The principal components of electoral regimes
Cite this dataset
Wiesner, Karoline; Bien, Samuel; Wilson, Matthew (2024). The principal components of electoral regimes [Dataset]. Dryad. https://doi.org/10.5061/dryad.np5hqc030
Abstract
A critical issue for society today is the emergence and decline of democracy worldwide. It is unclear, however, how democratic features, such as elections and civil liberties, influence this change. Democracy indices, which are the standard tool to study this question, are based on the a priori assumption that improvement in any individual feature strengthens democracy overall. We show that this assumption does not always hold. We use the V-Dem dataset for a quantitative study of electoral regimes worldwide during the 20th century. We find a so-far overlooked trade-off between election capability and civil liberties. In particular, we identify a threshold in the democratisation process at which the correlation between election capability and civil liberties flips from negative to positive. Below this threshold we can thus clearly separate two kinds of non-democratic regimes: autocracies that govern through tightly controlled elections and regimes in which citizens are free but under less certainty -- a distinction that existing democracy indices cannot make.
README: The principal components of electoral regimes
Description of the data and file structure
We provide two .csv files containing the results of the principal component analysis that we applied to the V-Dem dataset.

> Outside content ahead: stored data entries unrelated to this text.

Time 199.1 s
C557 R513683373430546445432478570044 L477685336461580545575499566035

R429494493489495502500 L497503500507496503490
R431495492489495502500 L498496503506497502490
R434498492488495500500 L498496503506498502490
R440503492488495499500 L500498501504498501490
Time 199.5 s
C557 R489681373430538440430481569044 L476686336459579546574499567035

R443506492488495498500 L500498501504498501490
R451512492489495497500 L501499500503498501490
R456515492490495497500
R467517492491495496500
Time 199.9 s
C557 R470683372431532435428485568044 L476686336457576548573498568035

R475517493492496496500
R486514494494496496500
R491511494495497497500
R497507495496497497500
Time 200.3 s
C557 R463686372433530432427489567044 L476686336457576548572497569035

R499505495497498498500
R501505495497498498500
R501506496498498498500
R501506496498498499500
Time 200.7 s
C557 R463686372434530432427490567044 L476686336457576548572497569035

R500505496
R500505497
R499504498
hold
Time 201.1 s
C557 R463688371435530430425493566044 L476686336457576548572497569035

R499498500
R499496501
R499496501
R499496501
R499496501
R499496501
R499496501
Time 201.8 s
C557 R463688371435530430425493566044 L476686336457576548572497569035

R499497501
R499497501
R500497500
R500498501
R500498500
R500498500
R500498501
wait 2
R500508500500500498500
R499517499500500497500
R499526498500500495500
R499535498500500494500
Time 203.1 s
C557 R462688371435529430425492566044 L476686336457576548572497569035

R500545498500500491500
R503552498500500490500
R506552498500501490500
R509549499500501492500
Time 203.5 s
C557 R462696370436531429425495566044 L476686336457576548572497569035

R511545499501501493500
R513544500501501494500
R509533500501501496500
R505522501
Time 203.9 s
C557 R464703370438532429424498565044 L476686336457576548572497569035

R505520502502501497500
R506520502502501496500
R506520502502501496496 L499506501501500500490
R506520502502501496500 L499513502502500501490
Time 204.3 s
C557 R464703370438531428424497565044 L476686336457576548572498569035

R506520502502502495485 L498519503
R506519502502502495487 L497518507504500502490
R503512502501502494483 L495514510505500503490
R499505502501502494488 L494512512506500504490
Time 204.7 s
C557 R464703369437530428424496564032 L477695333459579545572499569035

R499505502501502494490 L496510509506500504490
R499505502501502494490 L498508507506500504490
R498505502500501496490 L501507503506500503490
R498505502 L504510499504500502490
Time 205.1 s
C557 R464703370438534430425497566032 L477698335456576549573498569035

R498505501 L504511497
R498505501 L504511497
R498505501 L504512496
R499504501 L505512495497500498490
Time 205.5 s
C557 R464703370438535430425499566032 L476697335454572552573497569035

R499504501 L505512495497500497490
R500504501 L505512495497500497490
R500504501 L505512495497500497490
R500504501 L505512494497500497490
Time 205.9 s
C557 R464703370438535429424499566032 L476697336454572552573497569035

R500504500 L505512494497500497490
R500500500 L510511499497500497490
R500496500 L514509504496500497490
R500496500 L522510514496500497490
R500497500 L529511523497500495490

The two files contain the following data:
pca_loadings.csv
This file contains the so-called loadings of the 24 principal components (PC1-PC24, in columns) in terms of the 24 V-Dem variables (in rows).
The table of loadings can be understood as a rotation matrix for transforming the original coordinate system of the V-Dem variables into the PCA coordinate system, i.e., each entry is a linear coefficient representing the significance of a V-Dem variable for a principal component. The loadings already reflect the rescaling of the principal components.
A detailed description of each of the 24 V-Dem variables can be found in the V-Dem Codebook https://v-dem.net/documents/38/V-Dem_Codebook_v14.pdf.
selected_components.csv
This file contains a time series of selected variables on a country level from 1900 to 2021.
Explanation of each column:
- country_name - official name of the country
- country_text_id - international unique three-letter abbreviation of the country name
- year - year of assessment
- EDI - Electoral Democracy Index: an established index to compare the "democraticness" of countries, curated by experts.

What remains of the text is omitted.